One microgram total RNA from each sample was prepared and the quality of isolated RNA was validated by Agilent 2100 bioanalyzer (Agilent, Santa Clara, California, USA). cDNA libraries were constructed using NEBNext Ultra™ RNA Library Prep Kit (Illumina, San Diego, California, USA) and sequencing was performed on IlluminaHiSeq 4000 (Illumina, San Diego, California, USA). After quality control, raw sequencing data was pretreated into trimmed data and further mapped to mouse genome reference using HISAT2. The differentially expressed genes and transcripts were identified by setting a threshold at fold change ≥ 2.0, p-value < 0.05.

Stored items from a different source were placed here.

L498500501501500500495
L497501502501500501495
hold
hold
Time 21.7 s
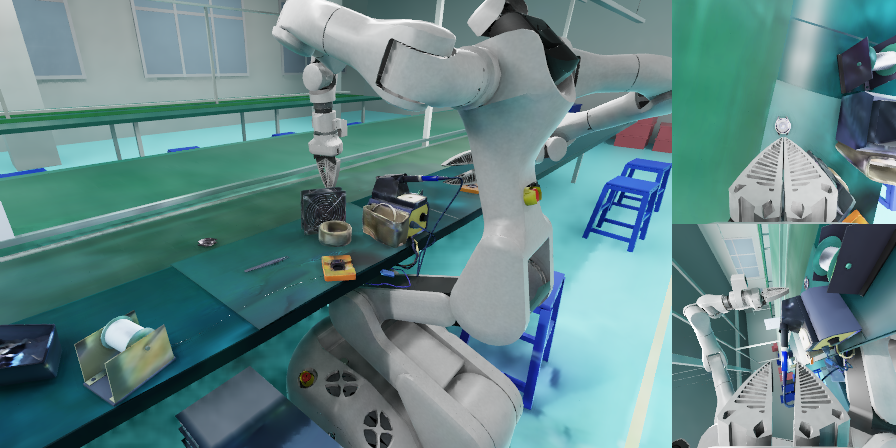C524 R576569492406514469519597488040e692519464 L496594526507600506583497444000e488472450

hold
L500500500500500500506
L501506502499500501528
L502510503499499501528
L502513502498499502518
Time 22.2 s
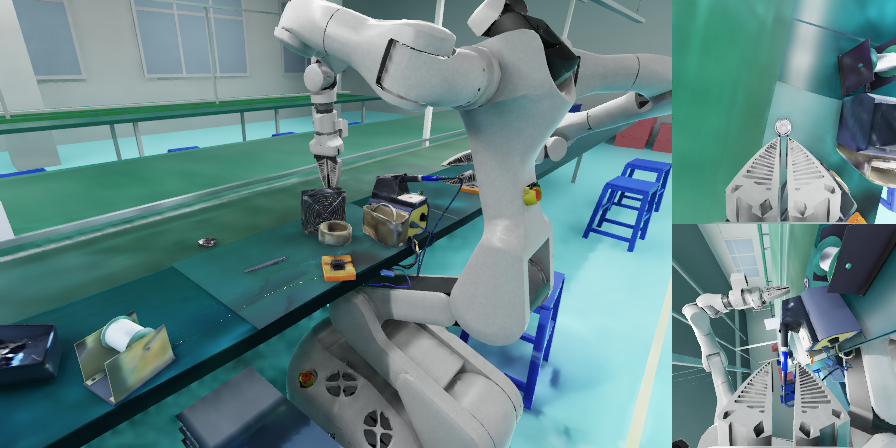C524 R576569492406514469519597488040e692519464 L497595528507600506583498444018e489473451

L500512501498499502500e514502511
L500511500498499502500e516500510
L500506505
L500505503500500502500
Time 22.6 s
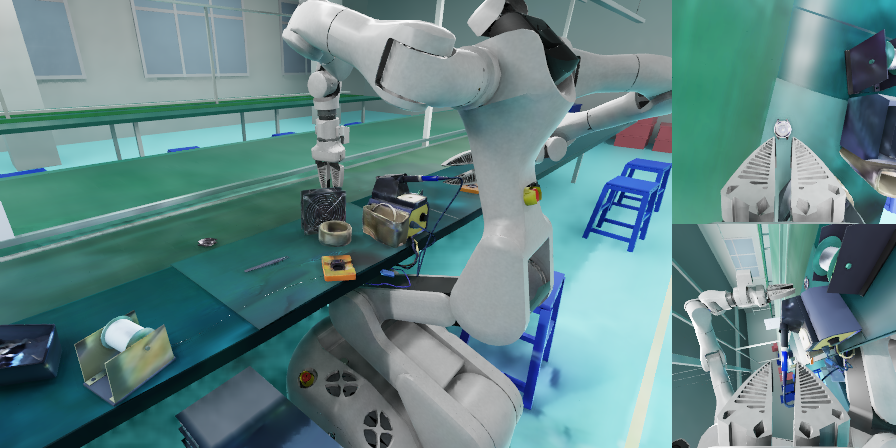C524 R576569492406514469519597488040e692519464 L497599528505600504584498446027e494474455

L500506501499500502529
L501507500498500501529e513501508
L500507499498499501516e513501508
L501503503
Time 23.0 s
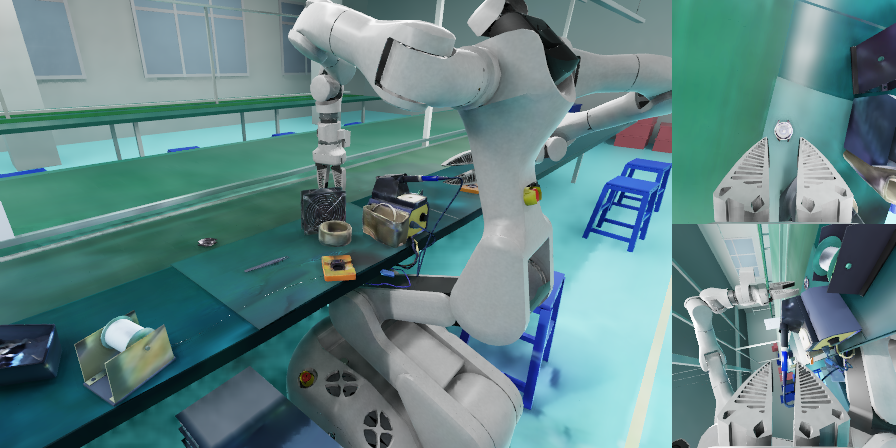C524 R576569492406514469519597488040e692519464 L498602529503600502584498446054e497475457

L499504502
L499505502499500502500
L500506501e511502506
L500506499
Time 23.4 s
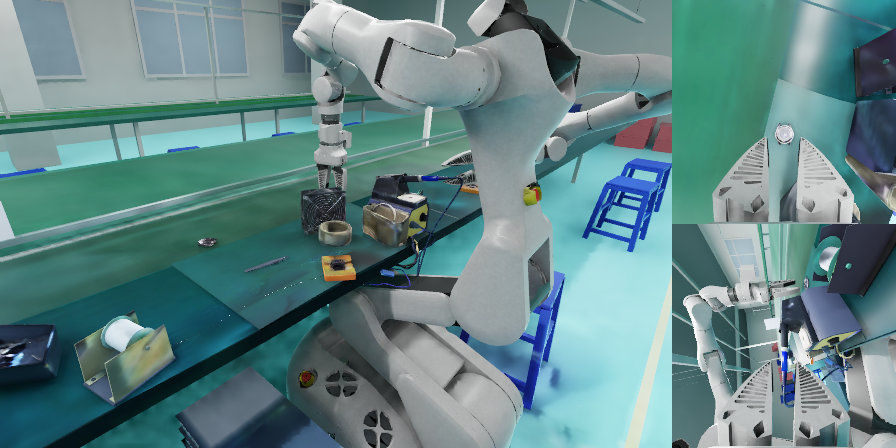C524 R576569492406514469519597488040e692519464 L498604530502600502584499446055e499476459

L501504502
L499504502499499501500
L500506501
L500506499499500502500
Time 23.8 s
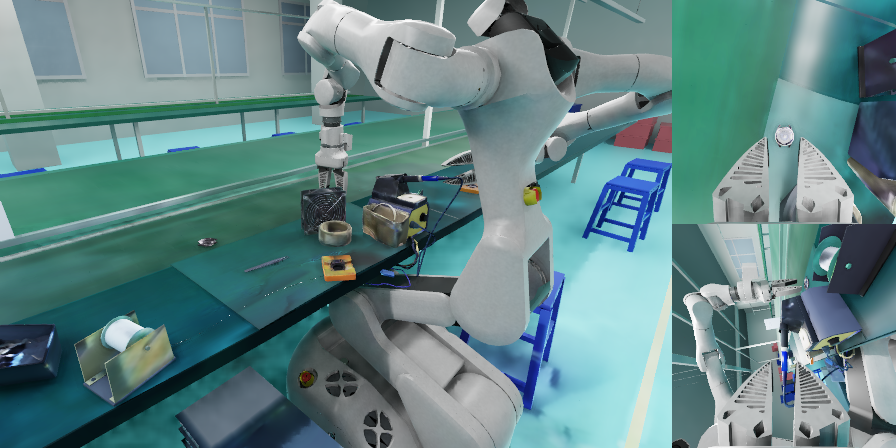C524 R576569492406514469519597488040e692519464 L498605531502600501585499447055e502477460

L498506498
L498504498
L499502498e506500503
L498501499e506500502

Plasmids transfection and dual-luciferase reporter assay

The mouse Stat1 promoter region (−2000 to +50 from transcriptional start site) was cloned into PGL3-basic-Luc vector. Plasmids encoding Smad1 were constructed using PSC2 + vector. All constructs were verified by DNA sequencing. To explore the effect of BMP9 on Stat1 expression, MC3T3-E1 cells were transfected with pRL-SV40 plasmid (expressing Renilla luciferase) and Stat1 promoter reporter constructs for 24 h, and then recombinant mouse BMP9 protein was added into the culture medium for another 24 h, followed by luciferase activity measurement. Furthermore, MC3T3-E1 cells were co-transfected with pRL-SV40 plasmid, Stat1 promoter reporter construct, and Smad1-expressing vector for 36 h. Luciferase activity was analyzed on a GloMax 20/20 Luminometer (Promega Corporation, Madison, WI, USA). The experiment was replicated three times.

Statistical analysis

All experimental data are presented as mean ± SD. Statistical significance was tested using a two-tailed Student’s t-test between two groups and one-way ANOVA followed by a Fisher’s least significant difference post hoc test was performed when comparing more than two groups. Statistical analysis was performed using SPSS 25.0. P-value < 0.05 was considered statistically significant.